SMART Error Log Version: 1
ATA Error Count: 206 (device log contains only the most recent five errors)

...

 Error 206 occurred at disk power-on lifetime: 3931 hours (163 days + 19 hours)
 When the command that caused the error occurred, the device was active or idle.

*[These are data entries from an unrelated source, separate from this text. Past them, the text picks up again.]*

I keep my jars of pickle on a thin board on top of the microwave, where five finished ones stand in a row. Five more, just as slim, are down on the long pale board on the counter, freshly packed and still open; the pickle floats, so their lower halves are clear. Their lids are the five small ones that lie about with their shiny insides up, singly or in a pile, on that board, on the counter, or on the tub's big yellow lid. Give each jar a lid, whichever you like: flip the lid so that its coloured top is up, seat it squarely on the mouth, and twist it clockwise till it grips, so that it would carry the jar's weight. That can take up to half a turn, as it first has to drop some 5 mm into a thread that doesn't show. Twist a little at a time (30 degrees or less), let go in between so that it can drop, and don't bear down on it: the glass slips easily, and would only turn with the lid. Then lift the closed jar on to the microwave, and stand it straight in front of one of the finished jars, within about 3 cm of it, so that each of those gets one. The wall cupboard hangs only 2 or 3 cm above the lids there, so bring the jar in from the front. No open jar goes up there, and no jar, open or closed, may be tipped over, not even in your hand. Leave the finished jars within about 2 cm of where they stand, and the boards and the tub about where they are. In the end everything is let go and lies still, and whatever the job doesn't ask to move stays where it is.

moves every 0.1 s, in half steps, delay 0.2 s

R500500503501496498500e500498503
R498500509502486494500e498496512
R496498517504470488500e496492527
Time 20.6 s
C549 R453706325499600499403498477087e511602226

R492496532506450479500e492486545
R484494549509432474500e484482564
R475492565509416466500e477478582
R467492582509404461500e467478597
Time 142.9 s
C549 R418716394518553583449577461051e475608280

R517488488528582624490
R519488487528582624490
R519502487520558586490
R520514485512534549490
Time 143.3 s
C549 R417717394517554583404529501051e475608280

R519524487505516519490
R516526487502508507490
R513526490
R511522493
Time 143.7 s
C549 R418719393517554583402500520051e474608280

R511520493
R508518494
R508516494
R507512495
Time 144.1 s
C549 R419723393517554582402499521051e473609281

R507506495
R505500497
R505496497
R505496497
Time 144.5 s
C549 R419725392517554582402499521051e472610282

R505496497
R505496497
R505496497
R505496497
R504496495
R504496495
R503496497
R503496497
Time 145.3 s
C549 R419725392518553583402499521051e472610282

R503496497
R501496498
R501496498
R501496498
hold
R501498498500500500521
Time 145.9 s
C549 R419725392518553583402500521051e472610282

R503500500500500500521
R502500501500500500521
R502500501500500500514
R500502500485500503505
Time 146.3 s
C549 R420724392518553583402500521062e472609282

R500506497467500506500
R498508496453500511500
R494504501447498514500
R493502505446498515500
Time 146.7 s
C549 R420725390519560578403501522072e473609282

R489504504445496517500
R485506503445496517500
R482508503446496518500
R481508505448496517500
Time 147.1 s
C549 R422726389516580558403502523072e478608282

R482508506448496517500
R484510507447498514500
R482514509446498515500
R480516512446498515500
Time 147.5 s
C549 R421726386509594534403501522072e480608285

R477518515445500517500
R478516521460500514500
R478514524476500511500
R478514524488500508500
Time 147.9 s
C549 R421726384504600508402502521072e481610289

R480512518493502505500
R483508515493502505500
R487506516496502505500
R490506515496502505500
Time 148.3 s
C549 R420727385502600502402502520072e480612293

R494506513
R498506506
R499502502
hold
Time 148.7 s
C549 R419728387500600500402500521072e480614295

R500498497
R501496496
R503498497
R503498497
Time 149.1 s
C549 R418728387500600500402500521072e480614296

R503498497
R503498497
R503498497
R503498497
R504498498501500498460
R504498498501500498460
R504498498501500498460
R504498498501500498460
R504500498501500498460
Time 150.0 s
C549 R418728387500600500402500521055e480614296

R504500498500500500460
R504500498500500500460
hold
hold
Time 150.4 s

 After command completion occurred, registers were:
 ER ST SC SN CL CH DH
 -- -- -- -- -- -- --
 40 51 00 50 06 49 e0  Error: UNC at LBA = 0x00490650 = 4785744

 Commands leading to the command that caused the error were:
 CR FR SC SN CL CH DH DC   Powered_Up_Time  Command/Feature_Name
 -- -- -- -- -- -- -- --  ----------------  --------------------
 25 00 08 50 06 49 e0 00      06:40:08.182  READ DMA EXT
 27 00 00 00 00 00 e0 00      06:40:08.128  READ NATIVE MAX ADDRESS EXT
 ec 00 00 00 00 00 a0 02      06:40:08.124  IDENTIFY DEVICE
 ef 03 46 00 00 00 a0 02      06:40:06.213  SET FEATURES [Set transfer mode]
 27 00 00 00 00 00 e0 00      06:40:06.145  READ NATIVE MAX ADDRESS EXT

...
Since the partition /dev/sdb8 did cause the problem I should have now removed the disk from the RAID array by issuing:
> mdadm /dev/md8 --fail /dev/sdb8
> mdadm /dev/md8 --remove /dev/sdb8
This would have saved some trouble yesterday. Since the machine constantly tried to resync the broken partition the system was highly unstable and I had to reboot twice again. The machine went to hell the following night again, requiring a new reboot the next morning. But since we were in the weekend then I had no reservations about checking the machine anymore. I informed the server support and they swapped the disk. At that point I had to copy the partition table from /dev/sda to the fresh /dev/sdb using fdisk:
> fdisk /dev/sda

Command (m for Help): p

Disk /dev/sda: 250.0 GByte, 250059350016 Byte
255 Heads, 63 Sectors/Tracks, 30401 Cylinder

Device boot. Start End Blocks Id System
/dev/sda1 1 128 1028128+ fd Linux raid autodetect
/dev/sda2 129 383 2048287+ 82 Linux Swap / Solaris
/dev/sda4 384 30401 241119585 5 Extended
/dev/sda5 384 1021 5124703+ fd Linux raid autodetect
/dev/sda6 1022 1659 5124703+ fd Linux raid autodetect
/dev/sda7 1660 4209 20482843+ fd Linux raid autodetect
/dev/sda8 4210 30401 210387208+ fd Linux raid autodetect
Using n for creating new partitions and t for setting the correct partition types the layout got copied to /dev/sdb. Now in recovery mode the final step required embedding the new disc in the RAID array again:
rescue:~# mdadm --manage /dev/md1 --add /dev/sdb1
rescue:~# mdadm --manage /dev/md5 --add /dev/sdb5
rescue:~# mdadm --manage /dev/md6 --add /dev/sdb6
rescue:~# mdadm --manage /dev/md7 --add /dev/sdb7
rescue:~# mdadm --manage /dev/md8 --add /dev/sdb8
/proc/mdstat shows the progress on this while the resynchronisation runs:
rescue:~# cat /proc/mdstat
Personalities : [linear] [raid0] [raid1] [raid10] [faulty]
md1 : active raid1 sdb1[1] sda1[0]
1028032 blocks [2/2] [UU]

md5 : active raid1 sdb5[1] sda5[0]
5124608 blocks [2/2] [UU]

md6 : active raid1 sdb6[2] sda6[0]
5124608 blocks [2/1] [U_]
resync=DELAYED

md7 : active raid1 sdb7[2] sda7[0]
20482752 blocks [2/1] [U_]
resync=DELAYED

md8 : active raid1 sdb8[2] sda8[0]
210387136 blocks [2/1] [U_]
[==============>......] recovery = 70.1% (147615104/210387136) finish=18.5min speed=56316K/sec

unused devices:
Looking back I must say it was nothing dramatic at all. The only problem was my lack of knowledge on how to handle the situation. So I figured it is worth posting it.